I encountered these two inequalities in reading Sogge's lectures on nonlinear wave equations (page 17). It seems natural and straightforward such that the author didn't give any hint but I cannot work out a prrof. Appreciate any hints.
(1) Let $$u(0,x)=\partial_t u(0,x)=0$$ Then $$\int_0^\phi |u(t,x)|^2 dt \leq t_0^2 \int_0^\phi |\partial_t u(t,x)|^2 dt$$ where $t_0$ is an upper bound and $\phi<t_0$
(2) Let the source of wave equation $\square u =F(u, u', u'')$ satisfy $$F(0,0,u'')=0$$ then $$ 2|\partial_t u F| \leq C (|u|^2 + |u'|^2)$$
Thanks in advance!
If amplitude at t=0 is zero, and velocity at t=0 is zero for all x, the time mean of the amplitude squared at any point $x$ is smaller than a constant times the mean of the velocity squared
$$\left(\frac{ u(x,t)}{t_0}\right)^2 \ dt < \left( \partial_t u(x,t)\right) ^2 \ dt $$
For a linear equation, with $u=0$ the equilibrium configuration, both sides remain at 0.

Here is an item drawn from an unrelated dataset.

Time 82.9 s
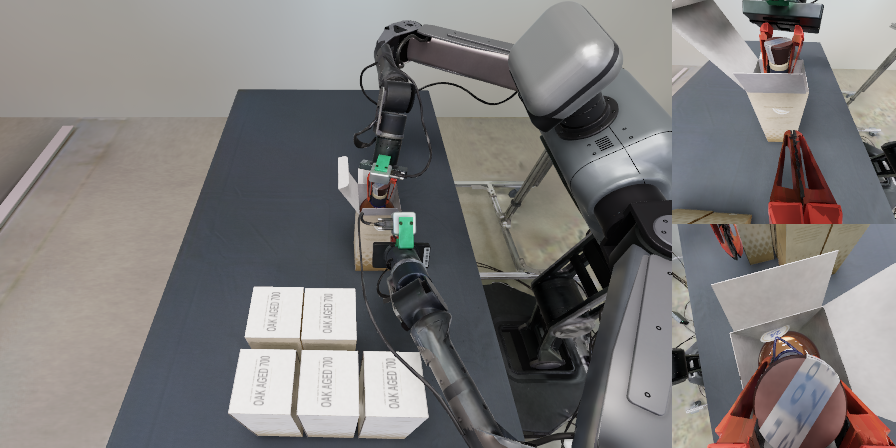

If u=0 is not the equilibrium configuration, the amplitude is growing with $t^2$ independent of $x$ as for a single mass like $\partial_t u^2$.
For a nonlinear equation dominated by the linear approximation, Lipshitz smoothness conditions yield the same boundedness between time means of kinetic energy and the quadratic approximation of the potential energy.
The topic in point mechanics and its application in statistical mechanics is called the virial theorem, that connects time and ensemble means of kinetic and potential energies by their power laws.